In a nutshell
- structural biologists at EMBL largely contributed to the identification of a novel anti-TB drug candidate
- the compound was also shown to be active against three other human pathogens
EMBL researchers help to design a lead compound active against four different pathogens
Due to the alarming spread of totally drug resistant strains of Mycobacterium tuberculosis (TB), scientists are seeking new drugs to combat this life-threatening pathogen. Stephen Cusack, head of EMBL’s Grenoble site; and Andrés Palencia, an EMBL alumnus now at the Grenoble Institute for Advanced Biosciences contributed important structural biology expertise to a large consortium of chemists, biochemists and microbiologists led by Anacor Pharmaceuticals (Palo Alto) to help tackle this problem.

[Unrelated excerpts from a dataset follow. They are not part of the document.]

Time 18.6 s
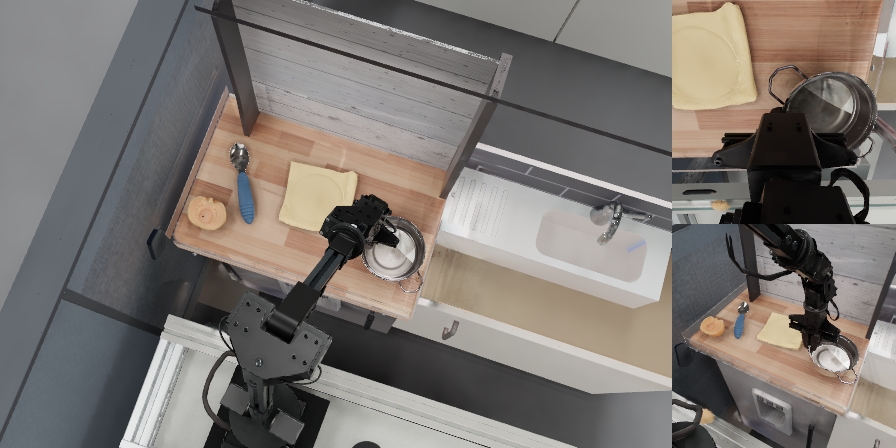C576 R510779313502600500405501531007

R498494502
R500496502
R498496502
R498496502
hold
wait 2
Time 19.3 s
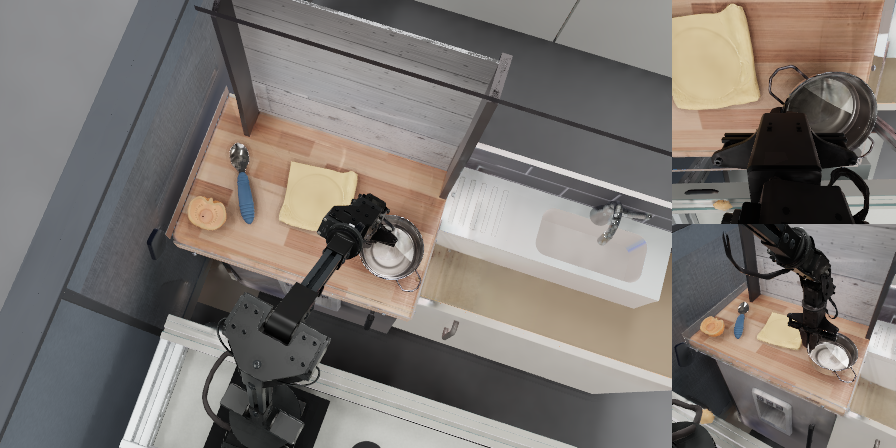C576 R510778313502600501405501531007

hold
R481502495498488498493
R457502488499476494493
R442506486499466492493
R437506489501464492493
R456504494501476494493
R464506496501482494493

Their work resulted in the discovery of a promising new, orally available, anti-TB drug candidate, able to reduce the infection in mice with comparable potency to current frontline drugs. Furthermore, the same compound was also shown to be active against three other human pathogens. The results were recently published in three papers in Antimicrobial Agents and Chemotherapy.
Four birds with one stone
The researchers demonstrated that benzoxaboroles, a family of small molecules developed by Anacor, have antibacterial or antiparasitic activity against the pathogens behind four widespread and debilitating diseases: TB, malaria, cryptosporidiosis, and toxoplasmosis. These pathogens are very different kinds of organisms, but they all have one feature in common: an enzyme called leucyl-tRNA synthetase, or LeuRS, which is the target of benzoxaboroles.

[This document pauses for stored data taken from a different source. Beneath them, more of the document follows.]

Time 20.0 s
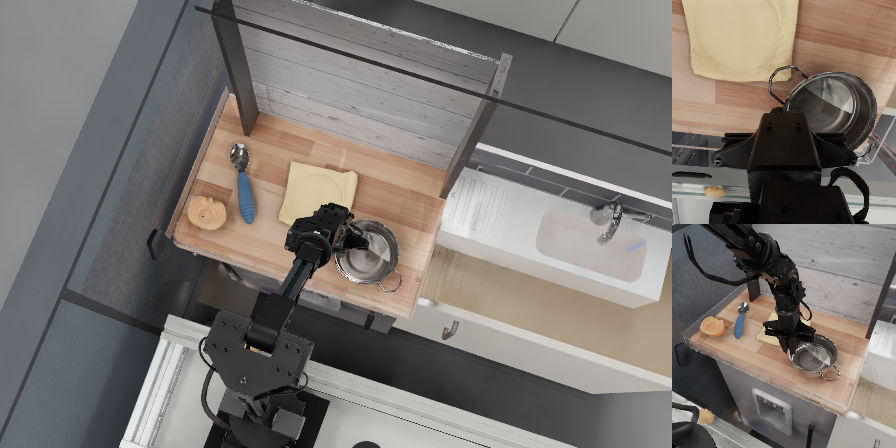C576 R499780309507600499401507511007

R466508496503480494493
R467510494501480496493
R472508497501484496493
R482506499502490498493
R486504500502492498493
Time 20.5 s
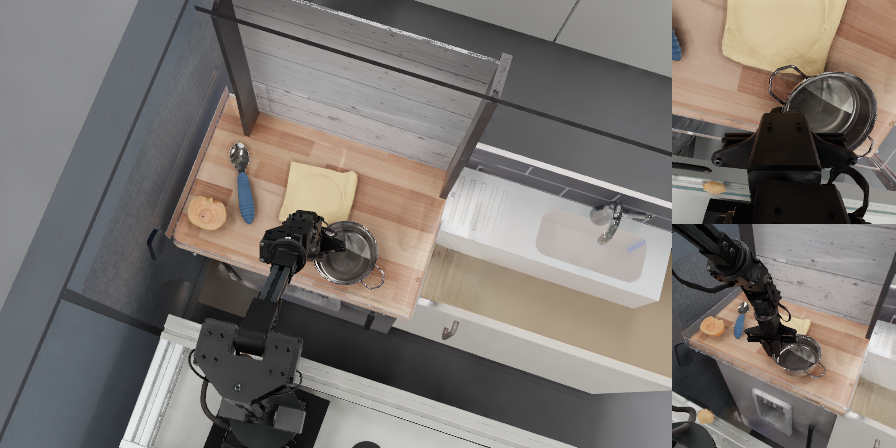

LeuRS is one of a family of proteins that are essential to protein synthesis in all living cells. Its job is to attach the amino acid leucine to the corresponding leucine-specific transfer RNA (tRNAleu) which is used by the ribosome to incorporate leucine into the growing polypeptide chain during protein synthesis. Sometimes LeuRS mistakes leucine for another similar amino acid such as isoleucine, but remarkably the enzyme can correct this error using a second active site, called the editing site.
Benzoxaboroles work by binding to the LeuRS editing site and at the same time attaching themselves to the end of the tRNAleu where leucine would normally bind. Thanks to the boron atom contained in the benzoxaborole, the tRNAleu and LeuRS are held together so tightly that they can no longer function normally. “When you block LeuRS activity you stop protein synthesis and kill the pathogen,” Palencia explained.
To help in the drug development process, Cusack and Palencia used X-ray crystallography and biophysical measurements to show in detail how LeuRS, tRNAleu and benzoxaboroles interact with each other. “Based on the high resolution 3D structures we determined, Anacor chemists were able to tailor the compounds to better inhibit TB’s LeuRS,” Palencia said. The compound reported in the publication is as good as currently used TB drugs but, crucially, is also equally active against drug resistant strains.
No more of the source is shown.